Postby cooran » Sat Apr 02, 2011 6:59 am

A young monk arrives at the monastery. He is assigned to helping the other monks in copying the old canons and laws by hand.

He notices, however, that all of the monks are copying from copies, not from the original manuscript. So, the new monk goes to the head abbot to question this, pointing out that if someone made even a small error in the first copy, it would never be picked up! In fact, that error would be continued in all of the subsequent copies.

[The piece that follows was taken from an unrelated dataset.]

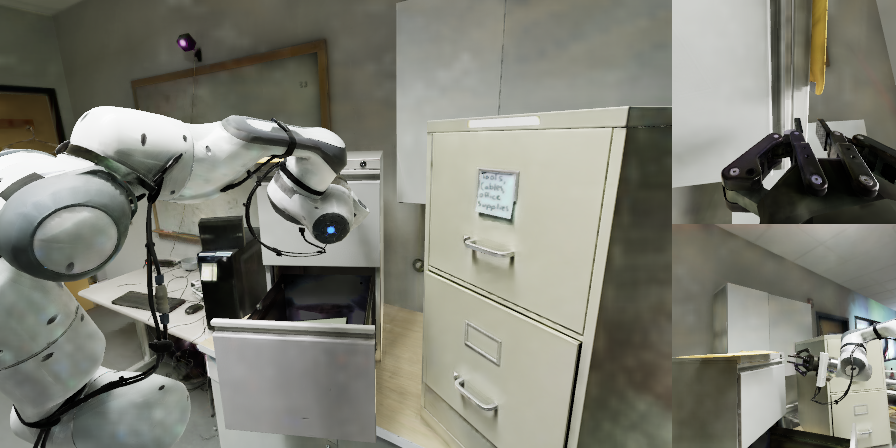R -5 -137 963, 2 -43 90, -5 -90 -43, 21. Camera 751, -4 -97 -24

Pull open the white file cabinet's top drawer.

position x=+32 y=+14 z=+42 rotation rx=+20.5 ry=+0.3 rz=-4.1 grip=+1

The head monk, says, "We have been copying from the copies for centuries, but you make a good point, my son."
He goes down into the dark caves underneath the monastery where the original manuscripts are held as archives in a locked vault that hasn't been opened for hundreds of years. Hours go by and nobody sees the old abbot.

So, the young monk gets worried and goes down to look for him. He sees him banging his head against the wall and wailing, "We missed the "R" ! , we missed the "R" !"

His forehead is all bloody and bruised and he is crying uncontrollably.

The young monk asks the old abbot, "What's wrong, Bhante?"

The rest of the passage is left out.